I played the violin growing up, and have known many musicians throughout my life, both professionals and amateurs, who play classical, jazz, and many other types of music. Of course they all talk about techniques - like finger picking versus flat picking for guitars. Usually, it's a positive conversation, and not a dispute. But of all debates I have listened to between musicians about instruments and techniques, I have never heard any that rise to the level of acrimony as when harmonica players debate tongue blocking versus lip pursing. It is like listening to people debate over religious ideology. Who needs it?

Last Edited by FastFourier on Mar 30, 2018 6:21 AM
5355 posts
Mar 29, 2018
10:31 PM
Yeah exactly. I believe you’re exactly right in the way you’ve interpreted what people argue about. That’s why i said that stuff about lifting the tongue to play a chord; just trying to demonstrate how silly the whole discussion is. When i said I don’t understand the argument, that’s the argument i meant, not what you were saying.
I don’t really know how it all got started or how long its been going on but i do think there are a lot of people who play harmonica who play it in a fairly rudimentary way and like to argue the toss about things rather than work on their game. This extends to technique, equipment, harp brands...
The really funny thing is the number of threads where people decry this behaviour much as I’m doing here, and absolutely no one is taking a contrary position
I think folks like Dennis derive a reasonable part of their livelihood from teaching, so there’s possibly some incentive for him in playing up these discussions.
My take on this is that if you are playing a texture-rich style, which makes use of lots of chords, splits and othe tongue effects like flutters, it probably is just easier to have your tongue resting on the harp most of the time. I sometimes try to do it another way and its ok but it feels more like hard work.
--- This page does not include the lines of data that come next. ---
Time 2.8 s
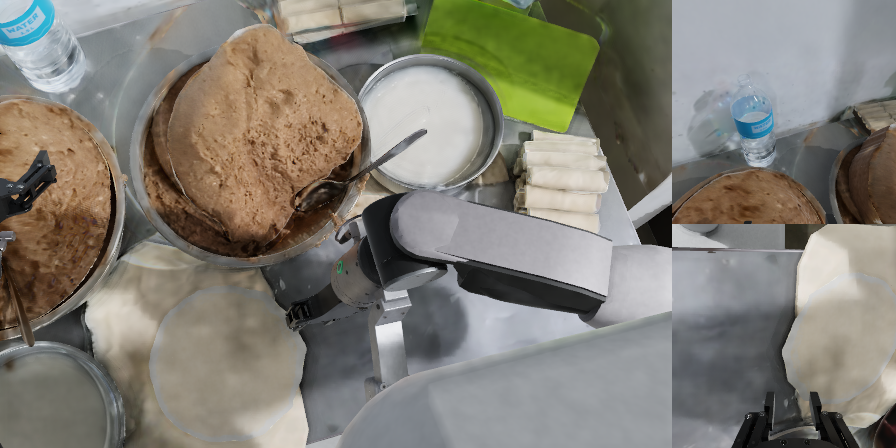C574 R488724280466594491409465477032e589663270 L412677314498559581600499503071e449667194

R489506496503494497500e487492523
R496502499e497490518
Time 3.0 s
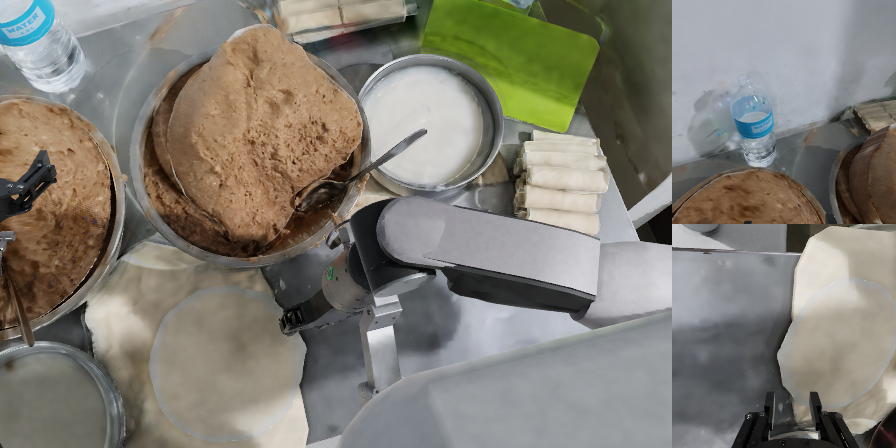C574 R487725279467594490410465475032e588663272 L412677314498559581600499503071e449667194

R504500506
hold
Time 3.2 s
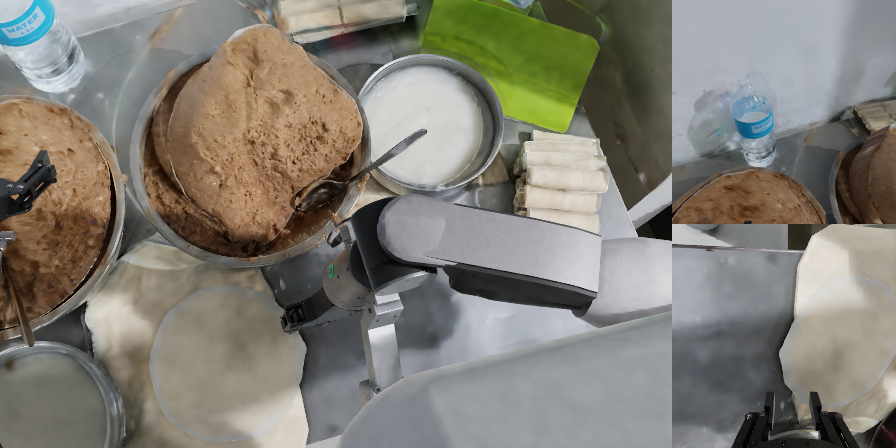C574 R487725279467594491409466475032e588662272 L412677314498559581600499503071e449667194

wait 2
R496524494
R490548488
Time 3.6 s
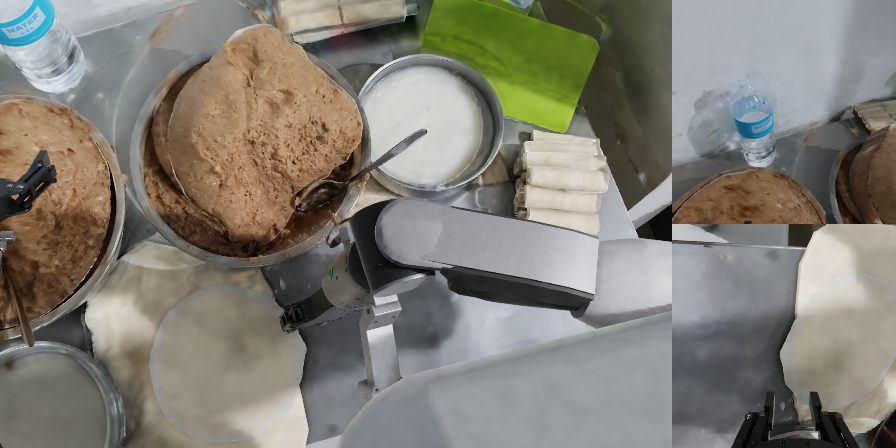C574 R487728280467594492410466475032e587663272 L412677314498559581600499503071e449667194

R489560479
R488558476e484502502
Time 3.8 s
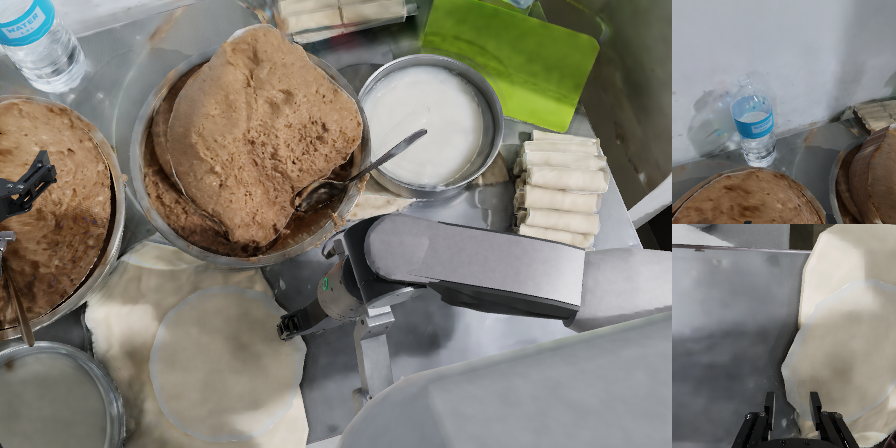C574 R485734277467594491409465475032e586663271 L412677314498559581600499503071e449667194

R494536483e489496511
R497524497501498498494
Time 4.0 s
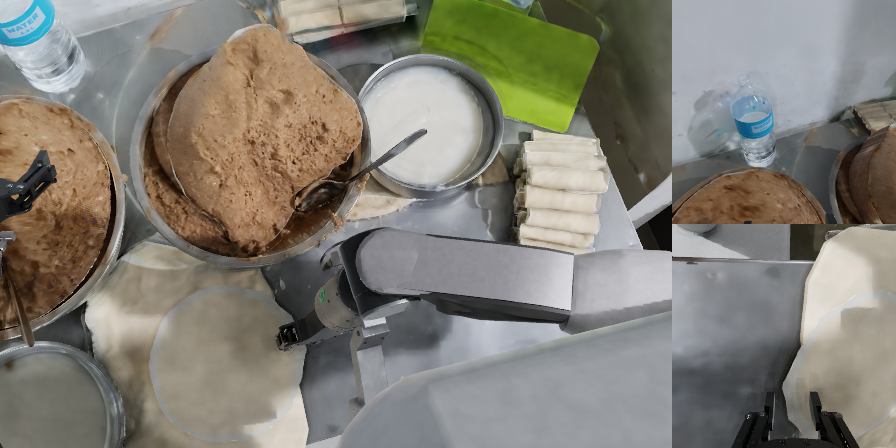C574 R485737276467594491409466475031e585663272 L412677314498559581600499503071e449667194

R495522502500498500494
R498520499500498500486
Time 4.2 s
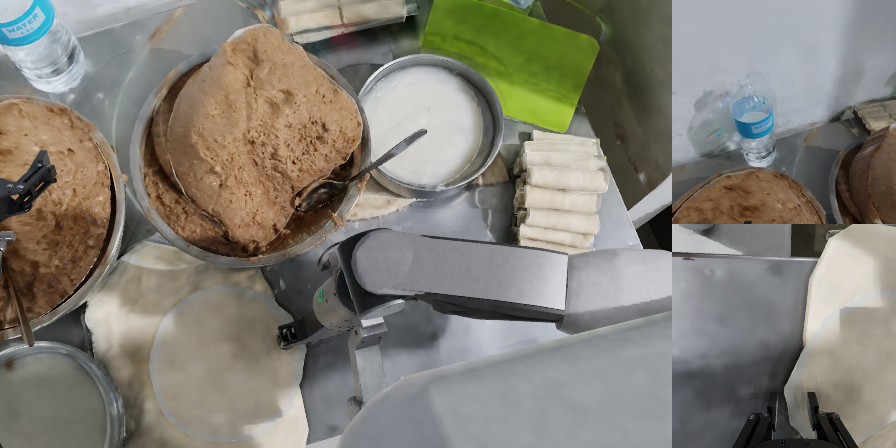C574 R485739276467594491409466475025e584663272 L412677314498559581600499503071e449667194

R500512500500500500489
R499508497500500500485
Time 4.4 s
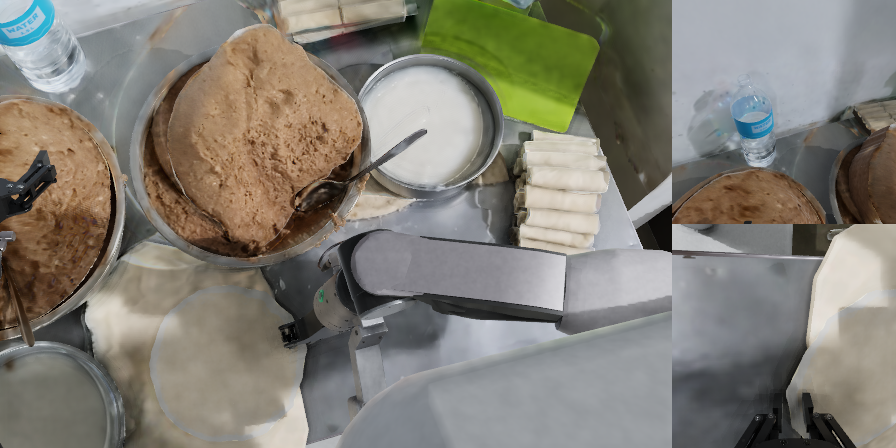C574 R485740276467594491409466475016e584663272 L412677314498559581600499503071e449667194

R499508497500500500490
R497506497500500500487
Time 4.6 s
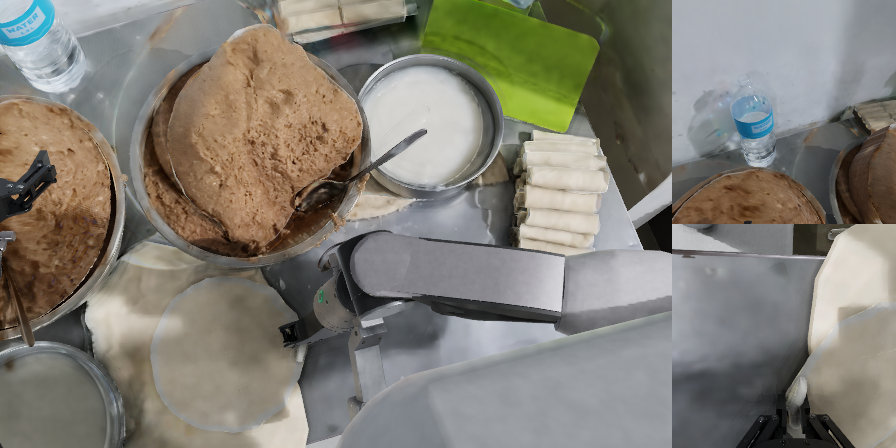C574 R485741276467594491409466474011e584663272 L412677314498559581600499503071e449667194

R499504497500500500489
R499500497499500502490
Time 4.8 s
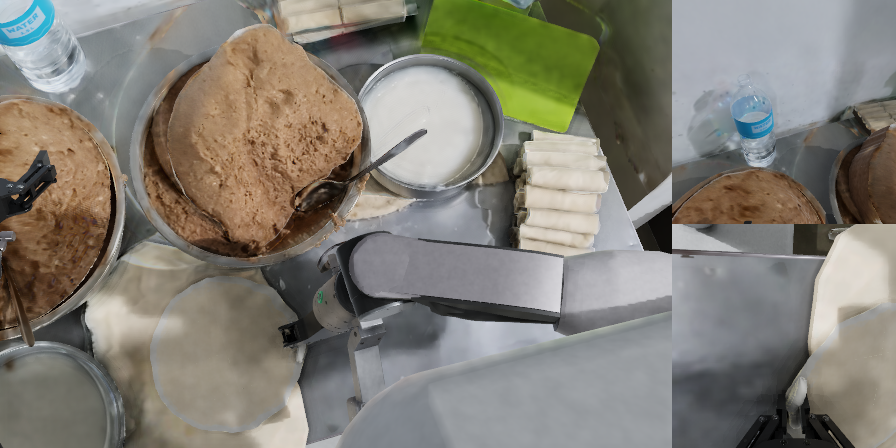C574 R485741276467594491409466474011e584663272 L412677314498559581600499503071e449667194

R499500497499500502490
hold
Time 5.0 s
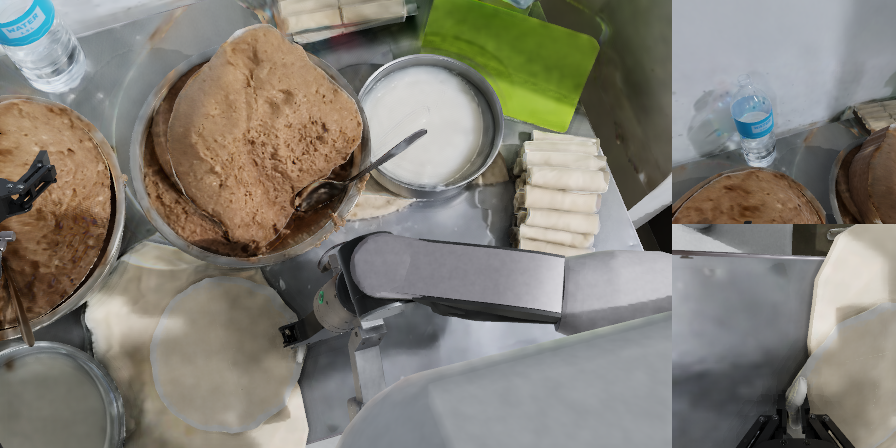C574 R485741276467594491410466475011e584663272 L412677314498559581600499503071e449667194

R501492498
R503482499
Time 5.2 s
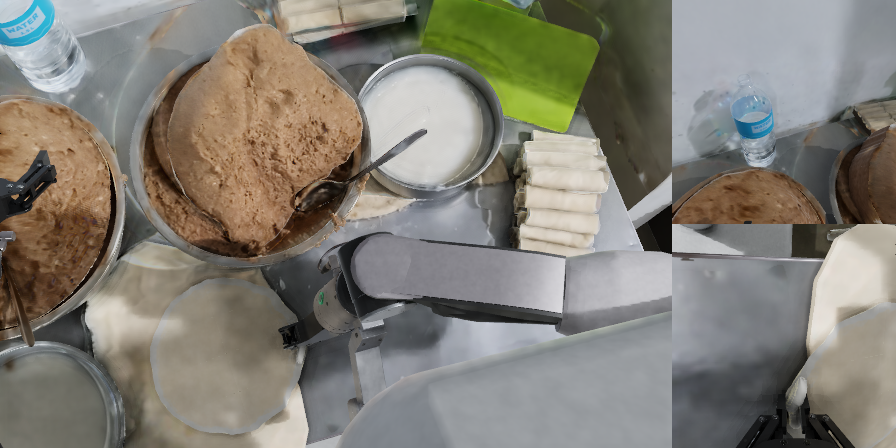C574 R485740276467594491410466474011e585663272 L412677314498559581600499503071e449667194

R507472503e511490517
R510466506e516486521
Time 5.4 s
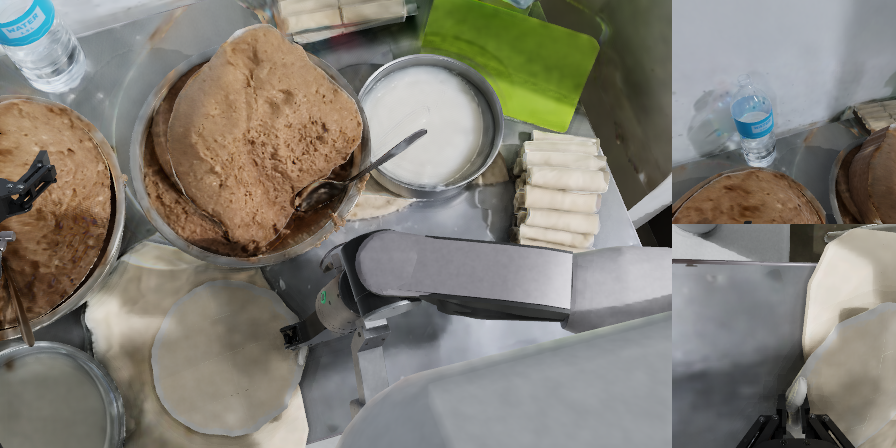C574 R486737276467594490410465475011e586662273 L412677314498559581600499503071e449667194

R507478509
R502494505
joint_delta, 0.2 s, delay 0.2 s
I’d think if you’re using lots of overblows for instance and fast tongue articulation invilving the roof of the mouth or teeth, you’d probably want to go the other way and only apply your tongue to the comb for special effects.
I just get exasperated by the silliness of it sometimes.
210 posts
Mar 30, 2018
4:27 AM
Is it a greed then that people play using t blocking regardless whether it blues or not...there seemed some confusion there.
I have an old hohner booklet 1957 I think it is..t blocking is the method shown.
I assume T blocking has been around since the instrument was invented...long before jazz an blues came into being.
2246 posts
Mar 30, 2018
8:19 AM
"are there 100% tongue blockers out there who are playing other styles than Chicago Blues, and if so, who?"

Sugar Blue is a Chicago-based blues player, but I wouldn't call him a traditional player.

James Conway, also Chicago-based, is a great Irish player.

Nashville's Jellyroll Johnson is a wonderful player of both country and jazz.
5356 posts
Mar 30, 2018
1:55 PM
When I began using tb, it was in Americana type tunes. I wasn’t playing tb the way I do now, but I was learning to articulate certain passages, mainly the top of the harp. I think the first song I played with what people call 100% tb was Benny Bell’s ‘shaving cream’. It those days I was just humming and whistling then trying to get those sounds from a harp. I didn’t really start playing ‘Chicago-style’ (really west coast style at first) until 2010, and at the time it was more a means to learn more about technique than an ambition to play that style of music. I just happened to fall in with a bad crowd and now I’m in that kind of scene
13 posts
Apr 16, 2018
5:31 AM
I thank all who contributed to this subject. After reading this I made a sincere effort to tongue block (which I have had problems prior) and got the easiest bend I've ever tried.